1 control unit, 2 lighting device, 3 xenon lamp, 4
Light receiving element, 11 voltage controller, 12 AD converter, 13 CP
U, 15 SRAM, 16 counter, 17 DA converter

Claims (5)

[Claims] 1. A light source control device for controlling a light source whose illuminance changes according to an applied voltage, an illuminance detection unit for detecting an illuminance of the light source, an allowable illuminance storage unit for storing an illuminance allowable range in advance, Illuminance comparing means for comparing the detected illuminance detected by the illuminance detecting means with the illuminance allowable range stored in the allowable illuminance storage means, and when it is determined that the illuminance detected by the illuminance comparing means is outside the illuminance allowable range. And a light source voltage control means for controlling a voltage applied to the light source such that the detected illuminance falls within the illuminance allowable range. 2. An image reading apparatus which irradiates a reading surface with light from a light source and reads reflected light thereof by a light receiving element, wherein an allowable illuminance storage means for storing an illuminance allowable range in advance, and an illuminance corresponding to an applied voltage. A light source that changes, a light receiving element that receives reflected light of the light emitted from the light source from the reading surface including the white reference plate and converts the reflected light into an analog voltage, and converts the analog voltage output from the light receiving element into digital data. An A / D converter for converting the output voltage data A of the A / D converter when the reflected light reflected from the white reference plate surface enters a light receiving element; Illuminance comparing means for comparing with an allowable range, and a light source such that when the output voltage data A is determined to be outside the illuminance allowable range, the output voltage data A is within the illuminance allowable range. Applied to An image reading device comprising: a light source voltage control means for controlling a voltage applied to the image reading device. 3. The light source control device according to claim 1, or 2.
In the image reading device, an allowable illuminance setting unit that sets a plurality of allowable illuminance ranges in the allowable illuminance storage unit, an illuminance inspection start unit that starts light source control in an inspection mode,
A light source control device comprising: an illuminance allowable range selecting unit that selects an illuminance allowable range previously associated with the inspection mode during the inspection mode from a plurality of illuminance allowable ranges stored in the allowable illuminance storage unit. Image reader. 4. The light source control device or the image reading device according to claim 3, further comprising light source control start means for automatically executing light source control when the power is turned on, and when the start of execution is instructed by said light source control start means, The detected illuminance or the output voltage data A is compared with a predetermined illuminance allowable range stored in advance in the allowable illuminance storage means, and the voltage applied to the light source is controlled by the light source voltage control means according to the comparison result.

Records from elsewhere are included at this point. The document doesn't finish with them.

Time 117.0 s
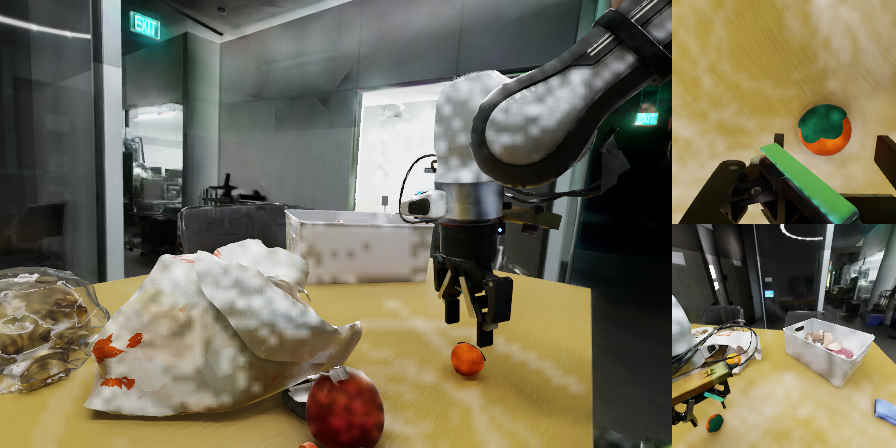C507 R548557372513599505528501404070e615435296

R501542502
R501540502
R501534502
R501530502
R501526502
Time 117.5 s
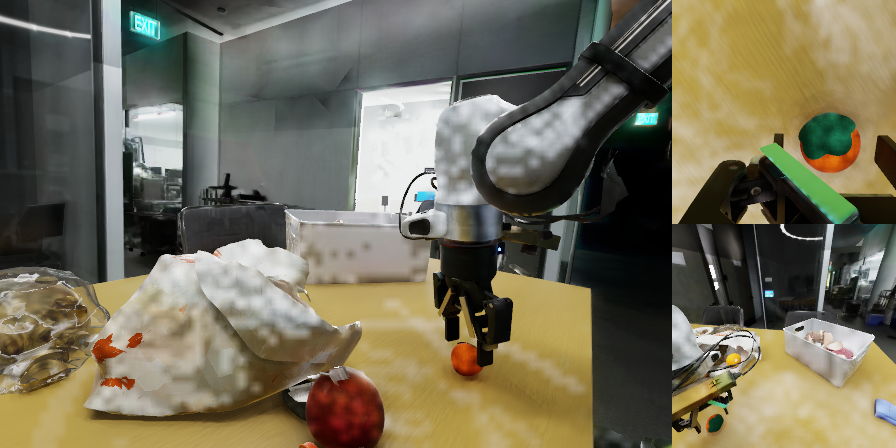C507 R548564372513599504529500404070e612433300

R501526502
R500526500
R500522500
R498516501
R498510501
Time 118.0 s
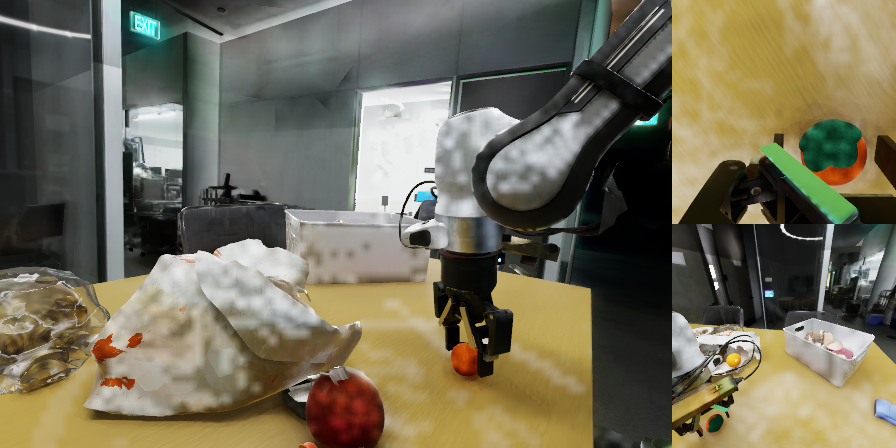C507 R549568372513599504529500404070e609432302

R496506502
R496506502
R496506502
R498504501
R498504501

A light source control device or image reading device characterized by the above-mentioned. 5. The light source control device or the image reading device according to claim 1, wherein said light source voltage storage means for storing a light source voltage allowable range, and said light source voltage controlled by said light source voltage control means. A light source voltage comparing means for comparing with the light source voltage allowable range stored in the light source voltage storing means; and an illuminance for notifying when the light source voltage is determined to be out of the light source voltage allowable range by the light source voltage comparing means. A light source control device or an image reading device, comprising: an abnormality notification unit.